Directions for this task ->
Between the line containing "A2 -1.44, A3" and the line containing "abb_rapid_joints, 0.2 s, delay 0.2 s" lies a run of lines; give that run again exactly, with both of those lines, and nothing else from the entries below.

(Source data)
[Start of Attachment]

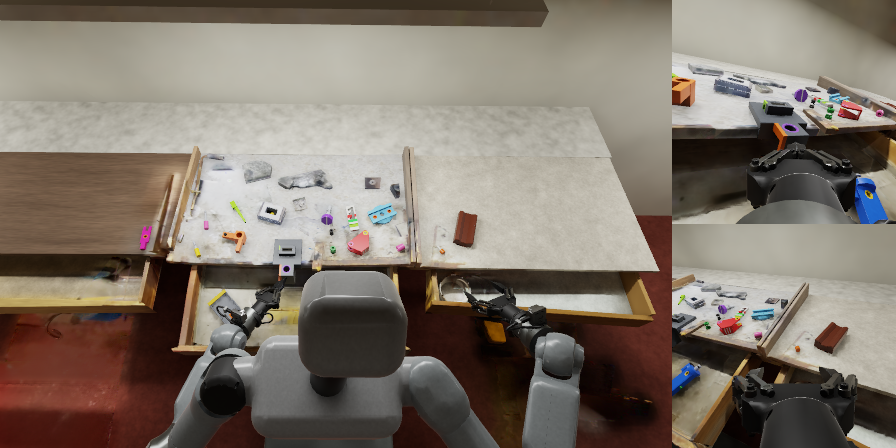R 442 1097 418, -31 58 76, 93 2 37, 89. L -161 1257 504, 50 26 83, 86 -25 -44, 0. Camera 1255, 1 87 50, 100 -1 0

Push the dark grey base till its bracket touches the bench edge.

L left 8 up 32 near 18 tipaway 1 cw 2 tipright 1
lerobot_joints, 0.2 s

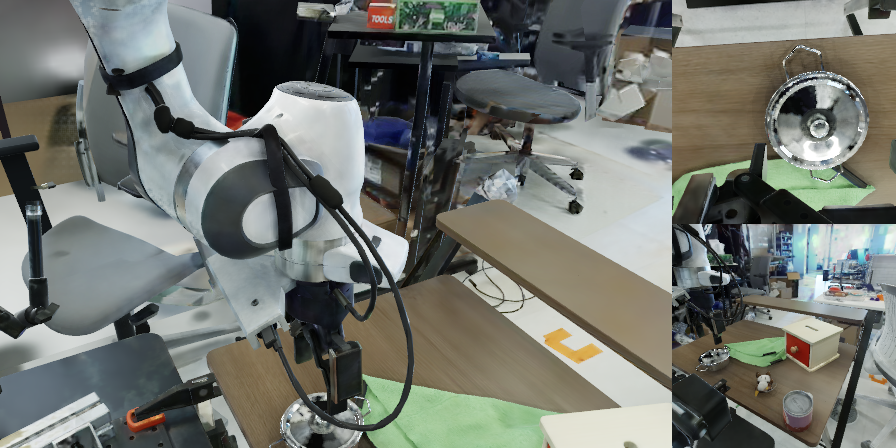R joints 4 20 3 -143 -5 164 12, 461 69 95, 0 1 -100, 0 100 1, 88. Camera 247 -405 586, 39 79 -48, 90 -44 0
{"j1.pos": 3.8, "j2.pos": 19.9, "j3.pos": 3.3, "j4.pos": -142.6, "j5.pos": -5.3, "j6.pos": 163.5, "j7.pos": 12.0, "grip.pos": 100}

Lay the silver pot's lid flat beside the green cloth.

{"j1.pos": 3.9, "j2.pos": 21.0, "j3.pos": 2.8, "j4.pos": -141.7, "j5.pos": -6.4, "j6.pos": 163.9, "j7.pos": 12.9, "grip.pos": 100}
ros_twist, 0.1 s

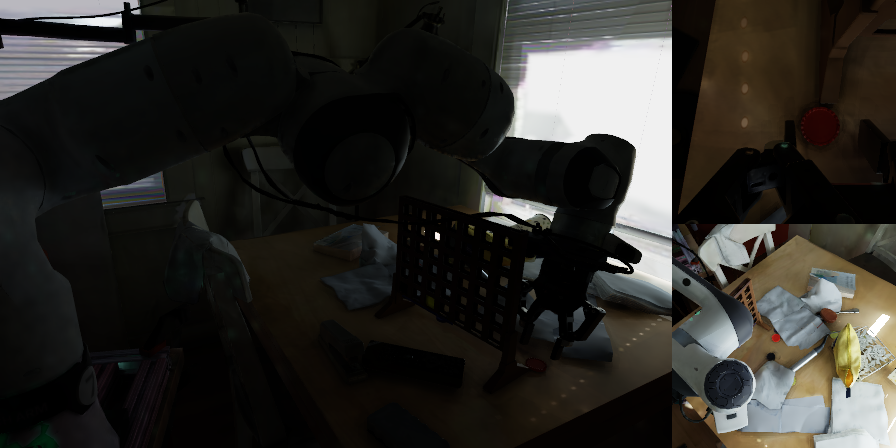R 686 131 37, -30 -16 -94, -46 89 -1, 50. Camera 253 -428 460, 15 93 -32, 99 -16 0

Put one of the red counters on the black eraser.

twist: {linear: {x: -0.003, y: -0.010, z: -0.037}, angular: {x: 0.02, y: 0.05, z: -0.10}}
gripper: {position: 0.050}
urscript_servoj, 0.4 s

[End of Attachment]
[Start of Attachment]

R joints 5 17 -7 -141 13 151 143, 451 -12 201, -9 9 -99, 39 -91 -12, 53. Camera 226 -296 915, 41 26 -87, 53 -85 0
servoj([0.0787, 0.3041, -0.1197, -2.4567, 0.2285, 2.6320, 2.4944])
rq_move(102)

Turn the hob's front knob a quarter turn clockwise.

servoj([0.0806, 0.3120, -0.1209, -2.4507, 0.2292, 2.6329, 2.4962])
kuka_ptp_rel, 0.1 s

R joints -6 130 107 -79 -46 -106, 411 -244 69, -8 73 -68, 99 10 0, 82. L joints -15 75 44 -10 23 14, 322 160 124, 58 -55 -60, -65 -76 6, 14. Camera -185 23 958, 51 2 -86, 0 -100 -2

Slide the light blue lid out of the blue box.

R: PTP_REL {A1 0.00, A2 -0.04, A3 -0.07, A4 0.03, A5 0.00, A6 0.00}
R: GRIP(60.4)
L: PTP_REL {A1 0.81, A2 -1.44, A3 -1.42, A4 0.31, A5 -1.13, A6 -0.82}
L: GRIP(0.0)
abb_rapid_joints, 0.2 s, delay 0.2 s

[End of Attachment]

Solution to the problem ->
L: PTP_REL {A1 0.81, A2 -1.44, A3 -1.42, A4 0.31, A5 -1.13, A6 -0.82}
L: GRIP(0.0)
abb_rapid_joints, 0.2 s, delay 0.2 s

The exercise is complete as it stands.